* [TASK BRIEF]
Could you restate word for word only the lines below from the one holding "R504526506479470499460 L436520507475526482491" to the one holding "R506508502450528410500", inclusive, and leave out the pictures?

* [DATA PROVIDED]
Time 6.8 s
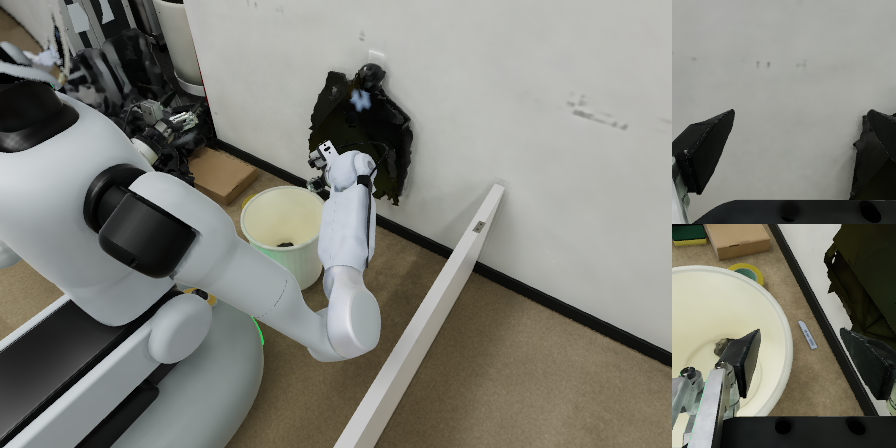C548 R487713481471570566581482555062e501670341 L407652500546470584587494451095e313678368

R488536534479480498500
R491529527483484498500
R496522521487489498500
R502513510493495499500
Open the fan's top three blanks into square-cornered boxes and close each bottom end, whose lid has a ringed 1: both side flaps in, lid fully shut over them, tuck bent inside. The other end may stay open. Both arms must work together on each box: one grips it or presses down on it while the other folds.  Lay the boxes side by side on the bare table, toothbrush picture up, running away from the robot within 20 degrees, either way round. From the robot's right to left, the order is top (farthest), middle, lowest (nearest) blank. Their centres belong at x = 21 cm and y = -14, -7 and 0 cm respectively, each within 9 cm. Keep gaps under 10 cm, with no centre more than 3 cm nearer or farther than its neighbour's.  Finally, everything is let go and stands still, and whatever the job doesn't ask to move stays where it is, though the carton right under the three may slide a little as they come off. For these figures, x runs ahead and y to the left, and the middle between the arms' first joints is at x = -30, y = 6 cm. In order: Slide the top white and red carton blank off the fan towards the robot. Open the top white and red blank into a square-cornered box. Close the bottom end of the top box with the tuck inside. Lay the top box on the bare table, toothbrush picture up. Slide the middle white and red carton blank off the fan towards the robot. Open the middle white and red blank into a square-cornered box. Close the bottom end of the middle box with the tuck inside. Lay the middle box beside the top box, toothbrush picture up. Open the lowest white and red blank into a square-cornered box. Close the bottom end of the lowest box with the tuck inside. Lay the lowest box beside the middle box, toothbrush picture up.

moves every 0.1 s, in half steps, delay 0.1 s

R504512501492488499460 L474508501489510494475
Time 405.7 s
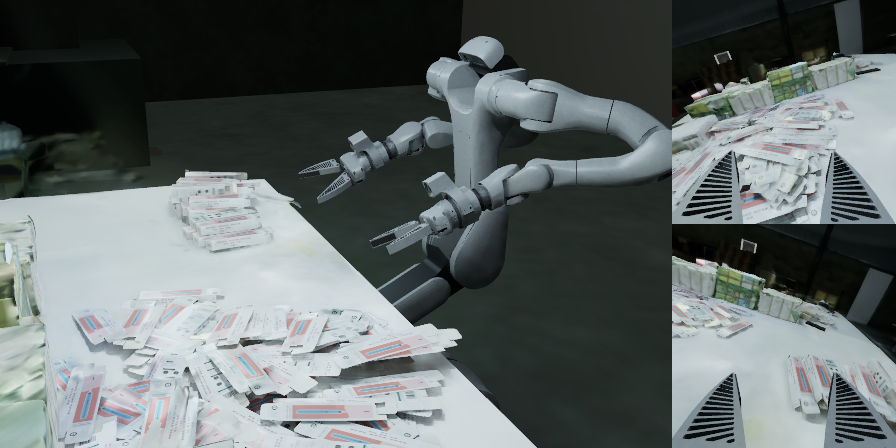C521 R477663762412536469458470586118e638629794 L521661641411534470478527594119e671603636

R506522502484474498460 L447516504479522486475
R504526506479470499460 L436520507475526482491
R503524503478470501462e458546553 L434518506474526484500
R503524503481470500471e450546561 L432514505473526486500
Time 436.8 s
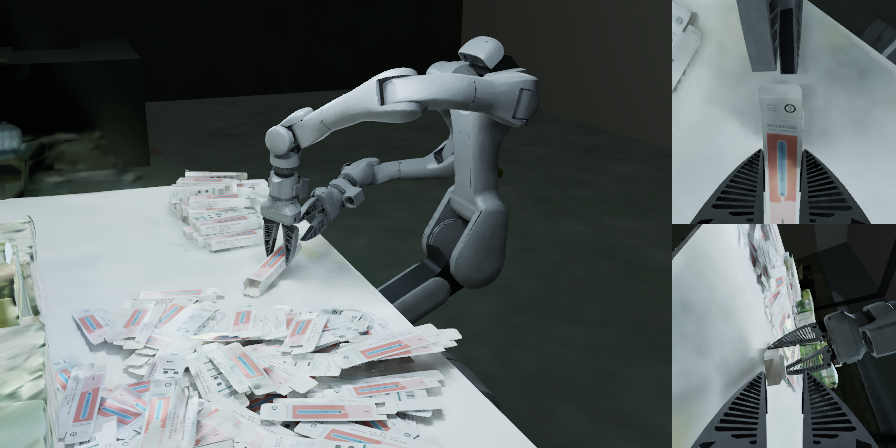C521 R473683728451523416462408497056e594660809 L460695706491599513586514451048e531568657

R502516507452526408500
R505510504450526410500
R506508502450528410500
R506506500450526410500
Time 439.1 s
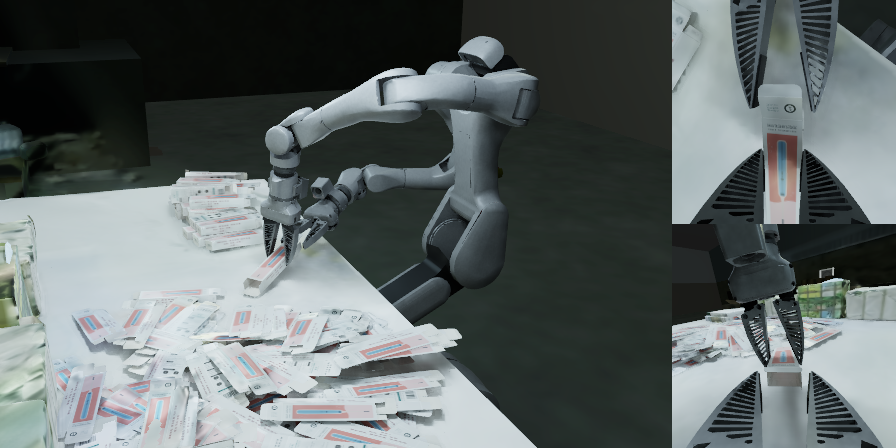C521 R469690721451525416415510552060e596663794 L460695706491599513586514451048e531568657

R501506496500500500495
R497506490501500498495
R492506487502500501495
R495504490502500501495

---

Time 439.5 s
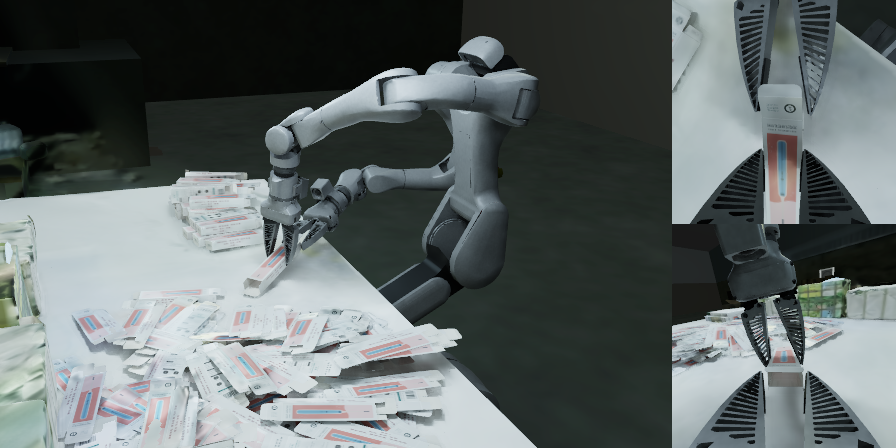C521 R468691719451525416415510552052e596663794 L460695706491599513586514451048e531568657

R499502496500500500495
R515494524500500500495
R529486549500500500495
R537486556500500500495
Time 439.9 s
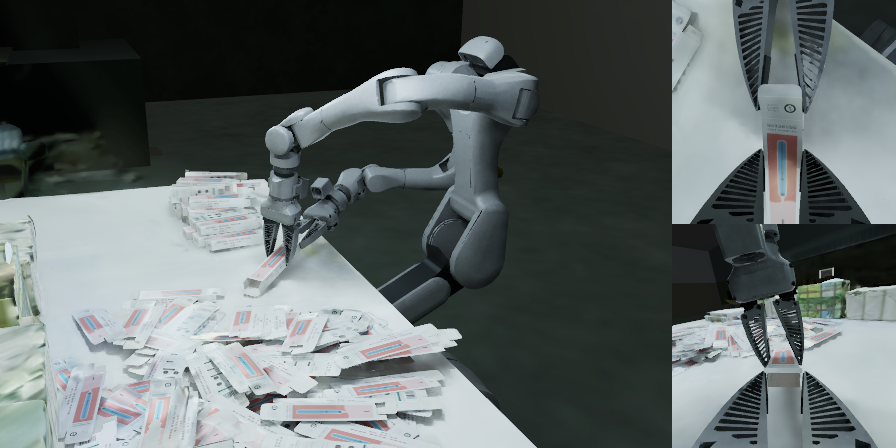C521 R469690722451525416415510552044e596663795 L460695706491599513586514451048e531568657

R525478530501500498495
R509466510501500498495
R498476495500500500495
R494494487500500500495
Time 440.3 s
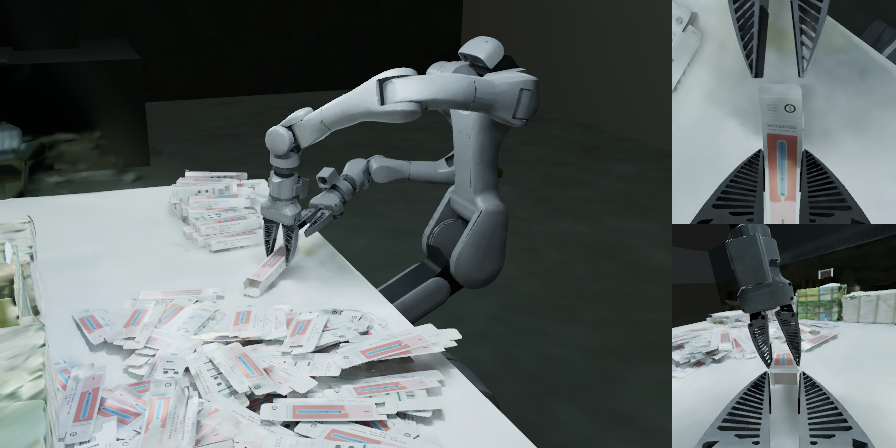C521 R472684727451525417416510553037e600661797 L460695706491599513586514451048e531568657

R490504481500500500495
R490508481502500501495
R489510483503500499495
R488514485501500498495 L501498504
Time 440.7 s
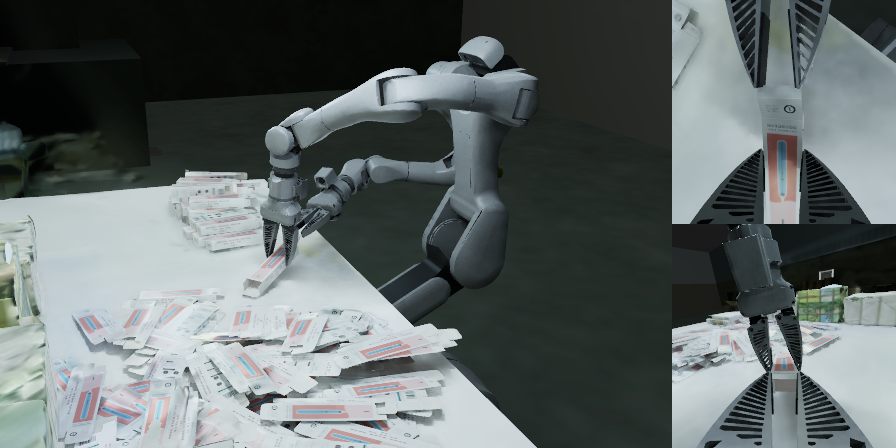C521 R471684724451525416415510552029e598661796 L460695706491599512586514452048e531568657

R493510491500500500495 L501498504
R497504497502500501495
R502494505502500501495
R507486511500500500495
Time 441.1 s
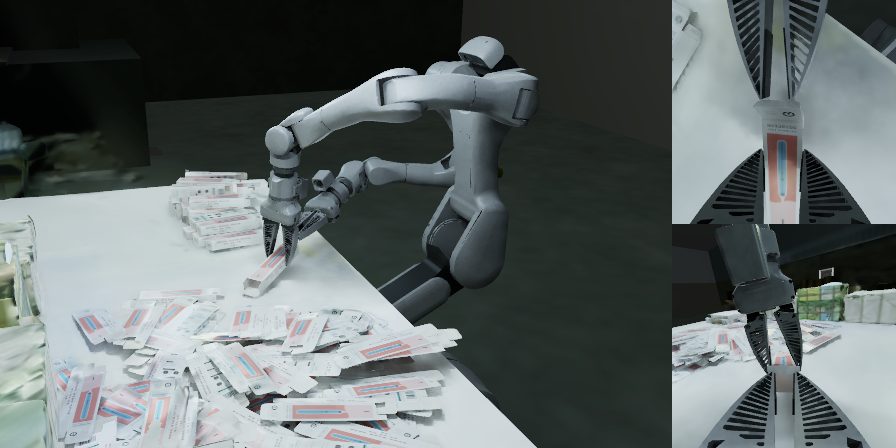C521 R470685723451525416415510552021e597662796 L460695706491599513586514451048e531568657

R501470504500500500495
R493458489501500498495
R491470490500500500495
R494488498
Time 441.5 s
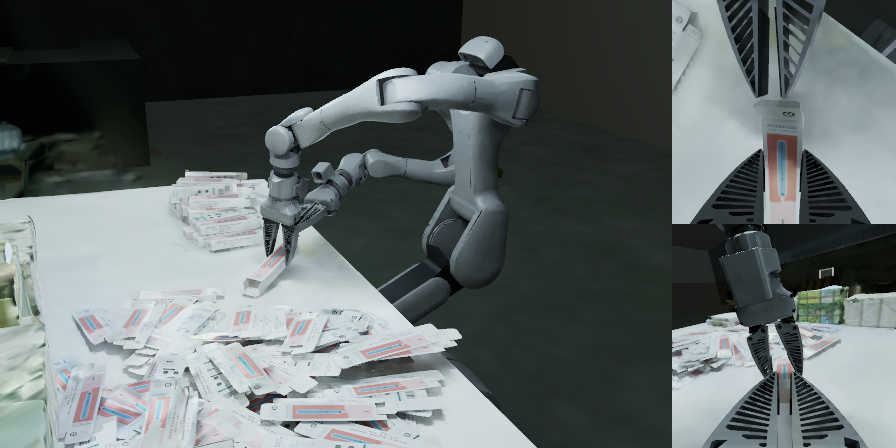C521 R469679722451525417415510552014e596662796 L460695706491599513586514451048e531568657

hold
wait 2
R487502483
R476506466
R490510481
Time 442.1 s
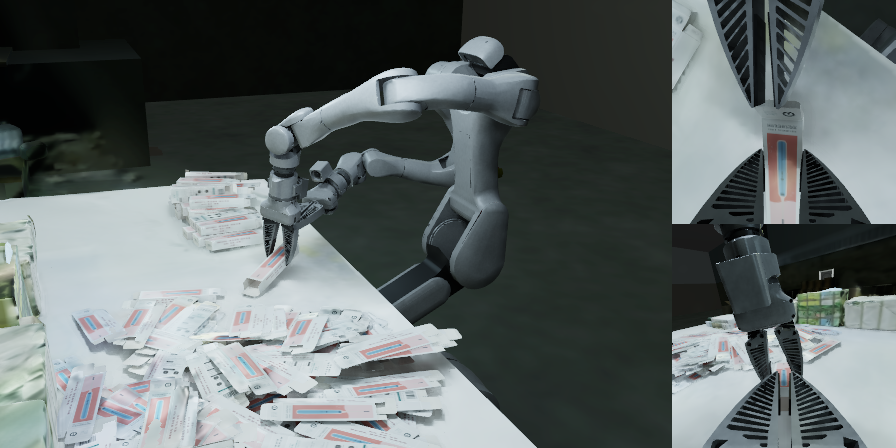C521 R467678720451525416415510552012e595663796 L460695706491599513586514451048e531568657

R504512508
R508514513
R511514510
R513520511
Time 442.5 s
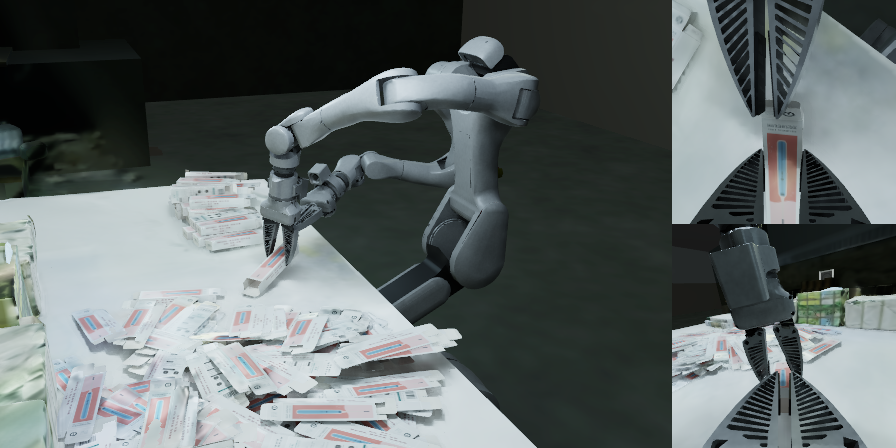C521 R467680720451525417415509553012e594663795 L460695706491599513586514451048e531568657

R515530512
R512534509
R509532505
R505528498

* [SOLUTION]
R504526506479470499460 L436520507475526482491
R503524503478470501462e458546553 L434518506474526484500
R503524503481470500471e450546561 L432514505473526486500
Time 436.8 s
C521 R473683728451523416462408497056e594660809 L460695706491599513586514451048e531568657

R502516507452526408500
R505510504450526410500
R506508502450528410500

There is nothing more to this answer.